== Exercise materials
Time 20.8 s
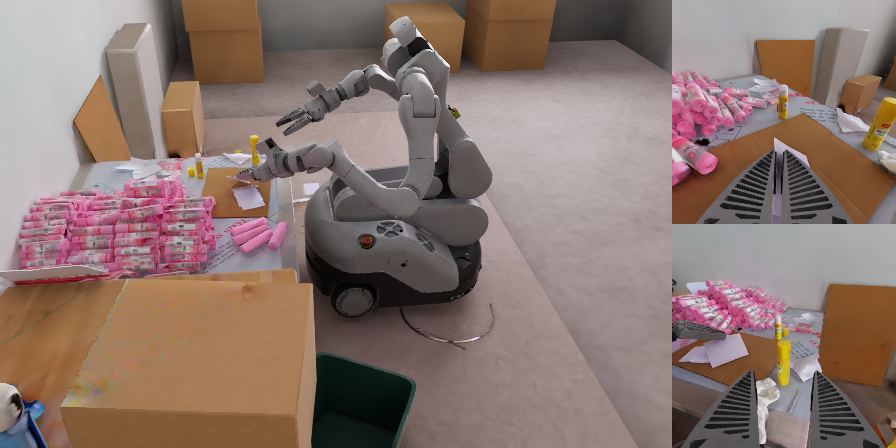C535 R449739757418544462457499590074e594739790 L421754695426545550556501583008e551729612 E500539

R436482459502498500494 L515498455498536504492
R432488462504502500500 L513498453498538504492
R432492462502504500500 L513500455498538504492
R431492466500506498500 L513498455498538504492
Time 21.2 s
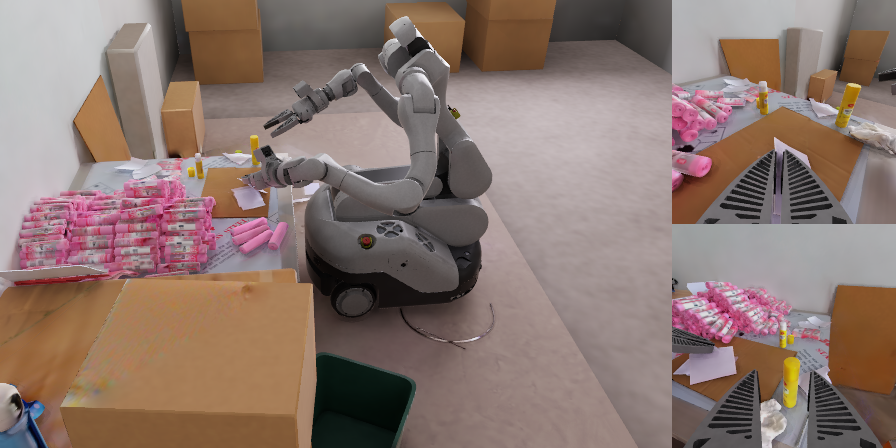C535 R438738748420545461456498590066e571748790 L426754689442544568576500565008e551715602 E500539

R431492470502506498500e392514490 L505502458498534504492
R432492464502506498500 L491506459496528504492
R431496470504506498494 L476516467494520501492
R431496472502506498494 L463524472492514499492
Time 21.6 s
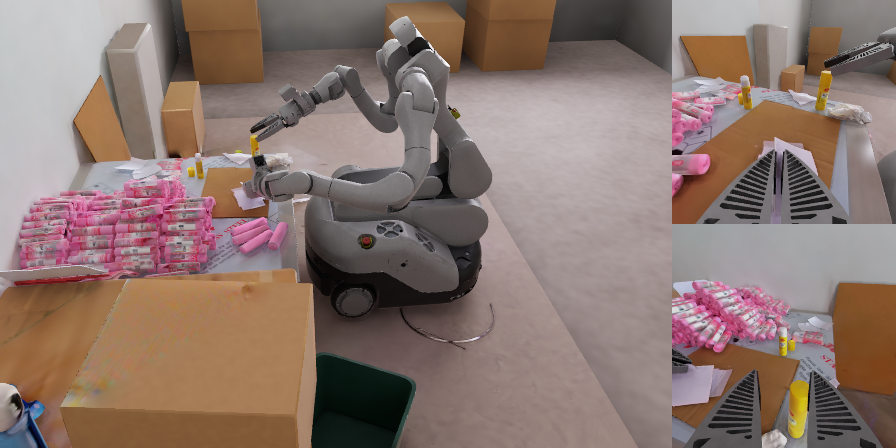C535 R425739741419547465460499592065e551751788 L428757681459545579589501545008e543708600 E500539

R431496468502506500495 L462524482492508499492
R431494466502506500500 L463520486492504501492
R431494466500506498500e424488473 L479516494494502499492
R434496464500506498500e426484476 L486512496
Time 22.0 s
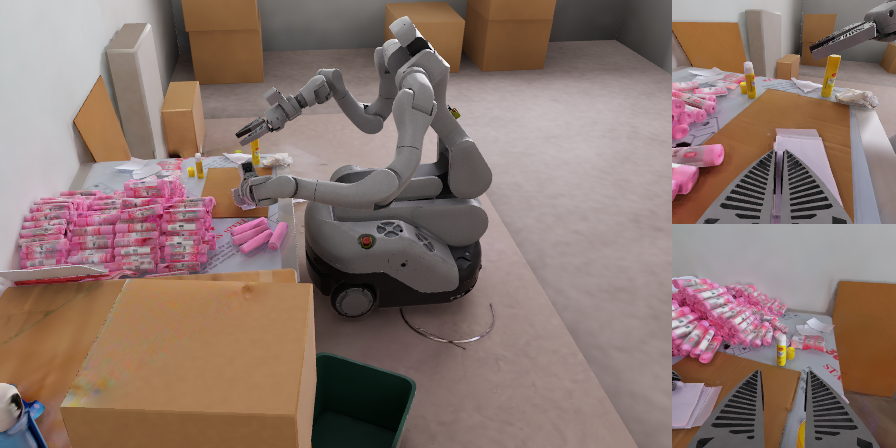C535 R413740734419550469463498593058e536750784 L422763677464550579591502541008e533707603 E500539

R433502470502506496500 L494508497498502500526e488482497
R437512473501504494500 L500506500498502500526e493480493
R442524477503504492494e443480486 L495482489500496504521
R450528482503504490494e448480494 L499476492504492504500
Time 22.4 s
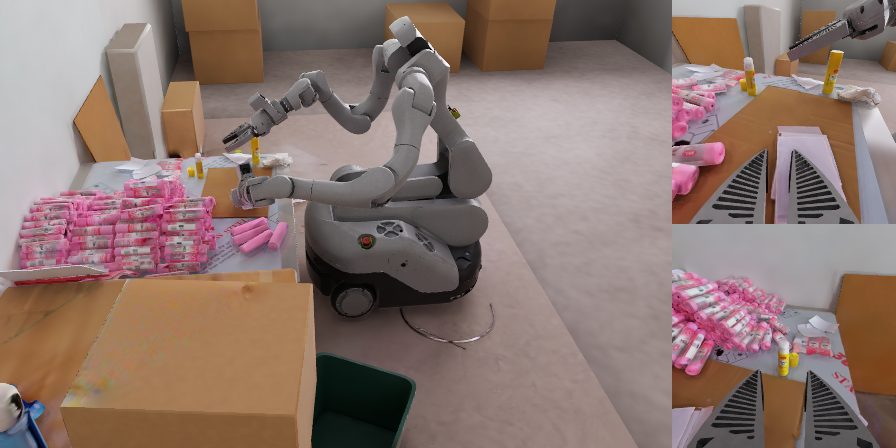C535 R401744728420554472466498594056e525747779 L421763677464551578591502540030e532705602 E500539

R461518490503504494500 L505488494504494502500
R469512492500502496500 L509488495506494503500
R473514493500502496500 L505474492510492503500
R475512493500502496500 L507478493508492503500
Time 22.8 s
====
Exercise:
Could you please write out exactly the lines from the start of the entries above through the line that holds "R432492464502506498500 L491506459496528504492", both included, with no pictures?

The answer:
Time 20.8 s
C535 R449739757418544462457499590074e594739790 L421754695426545550556501583008e551729612 E500539

R436482459502498500494 L515498455498536504492
R432488462504502500500 L513498453498538504492
R432492462502504500500 L513500455498538504492
R431492466500506498500 L513498455498538504492
Time 21.2 s
C535 R438738748420545461456498590066e571748790 L426754689442544568576500565008e551715602 E500539

R431492470502506498500e392514490 L505502458498534504492
R432492464502506498500 L491506459496528504492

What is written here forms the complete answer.